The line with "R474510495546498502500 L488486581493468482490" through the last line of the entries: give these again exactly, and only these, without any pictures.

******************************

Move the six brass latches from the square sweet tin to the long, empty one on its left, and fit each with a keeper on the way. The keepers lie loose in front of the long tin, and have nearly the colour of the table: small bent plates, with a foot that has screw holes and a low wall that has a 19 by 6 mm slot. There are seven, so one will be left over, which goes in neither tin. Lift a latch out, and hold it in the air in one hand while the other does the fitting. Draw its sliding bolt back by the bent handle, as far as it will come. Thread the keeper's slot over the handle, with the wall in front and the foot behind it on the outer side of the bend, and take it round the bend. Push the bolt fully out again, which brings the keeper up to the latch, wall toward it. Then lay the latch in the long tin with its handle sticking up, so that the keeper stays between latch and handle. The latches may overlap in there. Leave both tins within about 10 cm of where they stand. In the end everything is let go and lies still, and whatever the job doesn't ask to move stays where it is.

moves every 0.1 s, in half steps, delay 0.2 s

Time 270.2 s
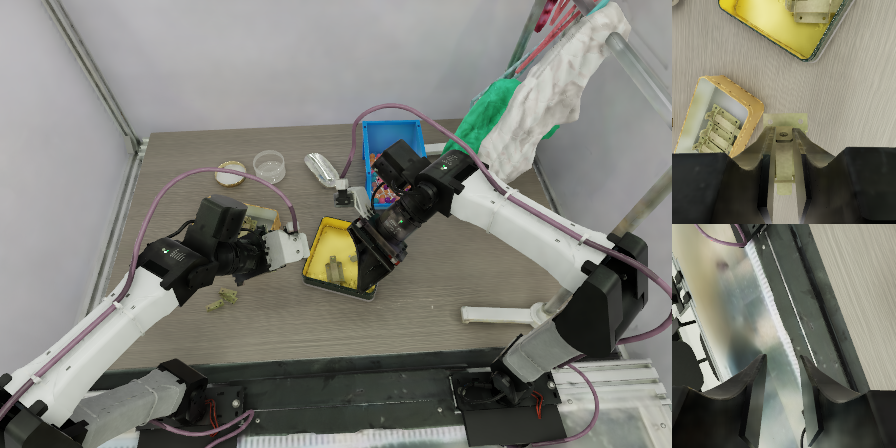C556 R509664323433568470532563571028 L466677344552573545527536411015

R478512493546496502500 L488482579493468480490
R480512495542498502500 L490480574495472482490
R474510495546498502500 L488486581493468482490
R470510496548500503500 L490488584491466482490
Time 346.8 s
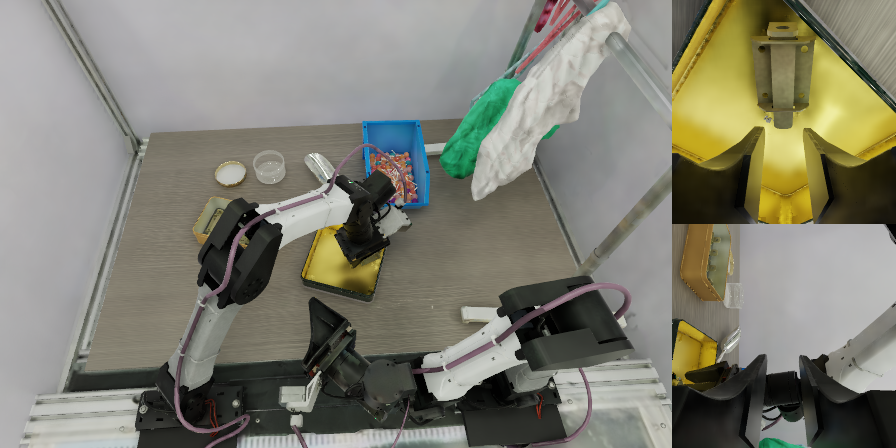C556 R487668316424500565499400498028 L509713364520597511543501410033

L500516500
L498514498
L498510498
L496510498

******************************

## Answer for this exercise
R474510495546498502500 L488486581493468482490
R470510496548500503500 L490488584491466482490
Time 346.8 s
C556 R487668316424500565499400498028 L509713364520597511543501410033

L500516500
L498514498
L498510498
L496510498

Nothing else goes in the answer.